JACOBO FIJMAN |
Hay un testimonio indudable de que Jacobo Fijman preparaba, hacia 1930, una edición de sus cuentos, que no llegó a concretarse. La presente es, pues, la primera reunión en libro de los relatos (algunos de los cuales permanecían olvidados) que el poeta de Molino rojo publicó en diversos medios de aquella época: diario Crítica, revistas número y Martín Fierro.
La calidad de esta escritura autobiográfica, que sin duda aportará más que mera literatura, rebasa la problemática de la locura en la sociedad: poesía y crítica tienen aquí una perspectiva de alto nivel: están orientadas por esa gran divisa fijmaniana que dice, ‘‘El arte tiene que volver a ser un acto de sinceridad’’.
La calidad de esta escritura autobiográfica, que sin duda aportará más que mera literatura, rebasa la problemática de la locura en la sociedad: poesía y crítica tienen aquí una perspectiva de alto nivel: están orientadas por esa gran divisa fijmaniana que dice, ‘‘El arte tiene que volver a ser un acto de sinceridad’’.
La voz que dicta
Día de invierno . Cinco de la mañana. Aúlla el mar.
Camino desesperado por la escollera gris y fría.
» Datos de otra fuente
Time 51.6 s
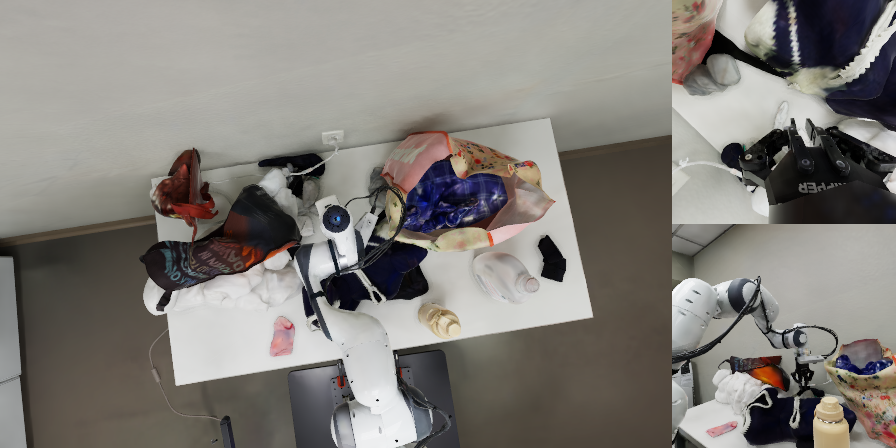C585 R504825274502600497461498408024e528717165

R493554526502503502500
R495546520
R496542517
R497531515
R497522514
Una lucidez extraordinaria domina mi espíritu; pero mis pies están helados. Se diría que he cometido la locura de ponerme zapatos de hielo. Mis pies están helados; apenas obedecen a mi voluntad. Ahora siento circular en mí una avalancha de ideas claras, risueñas, como nunca.
Me aseguro a mí mismo:
–Todo el mundo duerme; pero yo estoy despierto.
Ningún deseo grosero entorpece mi sentimiento.
Abarco la ciudad pequeña y detallada irregularmente; torres, casas altas y bajas, luces, el mar, el cerro.
El viento, que hace aullar al mar, sacude, contrae, retuerce los árboles de ramas secas, y se reparte armoniosamente, en perspectiva.
Pienso en mis dos amigos, a quienes nunca les hablo ni de mis hambres ni de mis sueños: Mario Funes, alto, fornido, de ojos castaños enfermizos, que a pesar de sus treinta y cinco años y sus nueve hijos, es un divino solitario; Enrique Gabriel, hombrecillo de ojos brillosos, finos; semblante redondo, pálido, chupado por la vida de meditación. Funes me ha explicado días atrás el significado de ‘‘Los candelabros del Bautista’’, mientras Gabriel y un marino, que siempre cuenta aventuras amorosas, sonreían irónicamente.
Una gran lucidez domina mi espíritu, y mi negra, constante preocupación de la muerte, se transforma en alegría, en infinita, en cósmica alegría.
En un café próximo al puerto, juegan al billar dos individuos. Un vagabundo sucio, despeinado, que está de pie, a cierta distancia de los jugadores, se rasca y pone en el juego una atención cómica y desesperada.
Me siento en una silla. Miro la pizarra en donde está escrito un número entero y una fracción; indica la hora en que empezó el partido. Dos filas del contador están desordenadas.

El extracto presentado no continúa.